I chose Vite for this application since it provides fast builds and HMR out of
the box. Fortunately it also provides a proxy which lets us solve this problem
by adding the following to vite.config.ts:
export default defineConfig({
// ... other config ...
// Proxy API endpoints
server: {
proxy: {
"/api": "http://localhost:8000",
},
},
});
The nice part about this implementation is that it only requires a config change to Vite’s development server. It does not require any changes to application code like swapping out the API base URL with an environment variable. This minimizes the differences between production and development to reduce the possibility of errors during deployment.
API Reloading
If the UI is going to get live reloading, we might as well add it to the API
too. I used air for this which pretty much just worked right out of the box.
The only implementation detail of note here is that we can skip bundling the UI in this case because it’s running separately. This improves build times since Go does not have to read and embed all the frontend files into the binary.
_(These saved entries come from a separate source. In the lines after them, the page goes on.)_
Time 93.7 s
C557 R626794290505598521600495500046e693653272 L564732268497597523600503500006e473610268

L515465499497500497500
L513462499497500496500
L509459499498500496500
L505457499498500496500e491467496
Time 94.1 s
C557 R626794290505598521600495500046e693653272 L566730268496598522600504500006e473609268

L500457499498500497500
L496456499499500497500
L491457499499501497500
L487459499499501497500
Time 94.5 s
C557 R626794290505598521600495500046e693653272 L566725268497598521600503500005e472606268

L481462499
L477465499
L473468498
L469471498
Add one file with all the implementation from earlier:
// register_ui_route.go
// Build this file as long as the `no_ui` tag is not set.
//go:build !no_ui
import "embed"
type uiFS struct {
// ...
}
//go:embed frontend/dist
var uiFiles embed.FS
func registerUIRoute(mux *http.ServeMux) {
mux.Handle("/", http.FileServerFS(&uiFS{flatFiles}))
}
Add another file that stubs registerUIRoute if the UI should be omitted:
// register_ui_route_no_ui.go
// Only if the `no_ui` tag is set
//go:build no_ui
import "net/http"
func registerUIRoute(mux *http.ServeMux) {
// no-op
}
In the main routing configuration, use the new registerUIRoute function:
mux.Handle("/api/", someAPIHandler)
registerUIRoute(mux)
In your air config, ensure that the build command passes the no_ui tag:
[build]
cmd = "go build -o tmp/app -tags no_ui ."
Recap
We still have an application that is delivered as a single binary. At this point the integration code is also pretty static meaning the UI is basically a separate application. The API server does not need to know any implementation details of the UI. As long as UI changes are built to the target embed directory, they will be automatically picked up by the bundled application.
On the development side we have live reloading of both the UI and API which enables developers to use the tools they are comfortable with regarding builds and debugging.
I’d consider this a pretty solid foundation to build a real application on top of. For an example, see my demo repository which contains a todo app using this pattern. It also has the additional feature of the API server and client being generated from an OpenAPI spec.